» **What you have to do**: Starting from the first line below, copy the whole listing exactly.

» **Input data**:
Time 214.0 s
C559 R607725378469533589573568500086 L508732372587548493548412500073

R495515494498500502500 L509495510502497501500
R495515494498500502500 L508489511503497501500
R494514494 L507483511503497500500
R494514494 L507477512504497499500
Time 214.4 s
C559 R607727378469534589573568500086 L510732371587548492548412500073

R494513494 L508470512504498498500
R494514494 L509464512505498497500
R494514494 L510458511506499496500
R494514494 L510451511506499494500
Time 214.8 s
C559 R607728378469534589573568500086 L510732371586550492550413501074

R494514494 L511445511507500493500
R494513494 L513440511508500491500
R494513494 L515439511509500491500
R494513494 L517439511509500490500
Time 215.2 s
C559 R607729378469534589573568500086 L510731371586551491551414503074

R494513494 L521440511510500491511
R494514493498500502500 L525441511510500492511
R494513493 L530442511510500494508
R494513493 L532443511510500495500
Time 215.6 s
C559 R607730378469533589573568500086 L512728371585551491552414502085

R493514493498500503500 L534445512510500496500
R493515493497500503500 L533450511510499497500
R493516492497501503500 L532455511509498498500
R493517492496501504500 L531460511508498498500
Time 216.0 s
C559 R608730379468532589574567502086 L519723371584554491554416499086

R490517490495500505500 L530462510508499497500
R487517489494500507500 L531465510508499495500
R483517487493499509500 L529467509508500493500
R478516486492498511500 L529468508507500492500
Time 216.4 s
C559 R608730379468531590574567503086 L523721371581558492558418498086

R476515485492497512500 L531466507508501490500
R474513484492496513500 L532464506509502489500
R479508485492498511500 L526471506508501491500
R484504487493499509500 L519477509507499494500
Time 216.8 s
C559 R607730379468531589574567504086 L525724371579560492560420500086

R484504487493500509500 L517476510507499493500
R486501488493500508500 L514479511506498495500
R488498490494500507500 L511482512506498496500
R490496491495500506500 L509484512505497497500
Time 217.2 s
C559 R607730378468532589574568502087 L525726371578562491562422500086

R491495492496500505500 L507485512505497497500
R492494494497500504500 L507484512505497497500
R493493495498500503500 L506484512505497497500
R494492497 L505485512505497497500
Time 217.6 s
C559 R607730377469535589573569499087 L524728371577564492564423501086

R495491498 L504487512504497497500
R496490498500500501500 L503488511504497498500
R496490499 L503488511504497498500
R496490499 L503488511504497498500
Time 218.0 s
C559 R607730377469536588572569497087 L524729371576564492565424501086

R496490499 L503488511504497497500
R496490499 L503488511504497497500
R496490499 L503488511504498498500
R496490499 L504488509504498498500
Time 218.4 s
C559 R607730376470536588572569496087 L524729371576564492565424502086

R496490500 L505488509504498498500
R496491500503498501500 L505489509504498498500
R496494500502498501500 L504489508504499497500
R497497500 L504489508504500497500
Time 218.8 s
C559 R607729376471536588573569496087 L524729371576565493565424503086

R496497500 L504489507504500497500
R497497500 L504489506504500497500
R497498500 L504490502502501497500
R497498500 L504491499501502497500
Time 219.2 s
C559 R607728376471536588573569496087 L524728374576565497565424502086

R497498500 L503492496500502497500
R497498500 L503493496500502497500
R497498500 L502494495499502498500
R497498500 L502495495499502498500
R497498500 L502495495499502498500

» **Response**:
Time 214.0 s
C559 R607725378469533589573568500086 L508732372587548493548412500073

R495515494498500502500 L509495510502497501500
R495515494498500502500 L508489511503497501500
R494514494 L507483511503497500500
R494514494 L507477512504497499500
Time 214.4 s
C559 R607727378469534589573568500086 L510732371587548492548412500073

R494513494 L508470512504498498500
R494514494 L509464512505498497500
R494514494 L510458511506499496500
R494514494 L510451511506499494500
Time 214.8 s
C559 R607728378469534589573568500086 L510732371586550492550413501074

R494514494 L511445511507500493500
R494513494 L513440511508500491500
R494513494 L515439511509500491500
R494513494 L517439511509500490500
Time 215.2 s
C559 R607729378469534589573568500086 L510731371586551491551414503074

R494513494 L521440511510500491511
R494514493498500502500 L525441511510500492511
R494513493 L530442511510500494508
R494513493 L532443511510500495500
Time 215.6 s
C559 R607730378469533589573568500086 L512728371585551491552414502085

R493514493498500503500 L534445512510500496500
R493515493497500503500 L533450511510499497500
R493516492497501503500 L532455511509498498500
R493517492496501504500 L531460511508498498500
Time 216.0 s
C559 R608730379468532589574567502086 L519723371584554491554416499086

R490517490495500505500 L530462510508499497500
R487517489494500507500 L531465510508499495500
R483517487493499509500 L529467509508500493500
R478516486492498511500 L529468508507500492500
Time 216.4 s
C559 R608730379468531590574567503086 L523721371581558492558418498086

R476515485492497512500 L531466507508501490500
R474513484492496513500 L532464506509502489500
R479508485492498511500 L526471506508501491500
R484504487493499509500 L519477509507499494500
Time 216.8 s
C559 R607730379468531589574567504086 L525724371579560492560420500086

R484504487493500509500 L517476510507499493500
R486501488493500508500 L514479511506498495500
R488498490494500507500 L511482512506498496500
R490496491495500506500 L509484512505497497500
Time 217.2 s
C559 R607730378468532589574568502087 L525726371578562491562422500086

R491495492496500505500 L507485512505497497500
R492494494497500504500 L507484512505497497500
R493493495498500503500 L506484512505497497500
R494492497 L505485512505497497500
Time 217.6 s
C559 R607730377469535589573569499087 L524728371577564492564423501086

R495491498 L504487512504497497500
R496490498500500501500 L503488511504497498500
R496490499 L503488511504497498500
R496490499 L503488511504497498500
Time 218.0 s
C559 R607730377469536588572569497087 L524729371576564492565424501086

R496490499 L503488511504497497500
R496490499 L503488511504497497500
R496490499 L503488511504498498500
R496490499 L504488509504498498500
Time 218.4 s
C559 R607730376470536588572569496087 L524729371576564492565424502086

R496490500 L505488509504498498500
R496491500503498501500 L505489509504498498500
R496494500502498501500 L504489508504499497500
R497497500 L504489508504500497500
Time 218.8 s
C559 R607729376471536588573569496087 L524729371576565493565424503086

R496497500 L504489507504500497500
R497497500 L504489506504500497500
R497498500 L504490502502501497500
R497498500 L504491499501502497500
Time 219.2 s
C559 R607728376471536588573569496087 L524728374576565497565424502086

R497498500 L503492496500502497500
R497498500 L503493496500502497500
R497498500 L502494495499502498500
R497498500 L502495495499502498500
R497498500 L502495495499502498500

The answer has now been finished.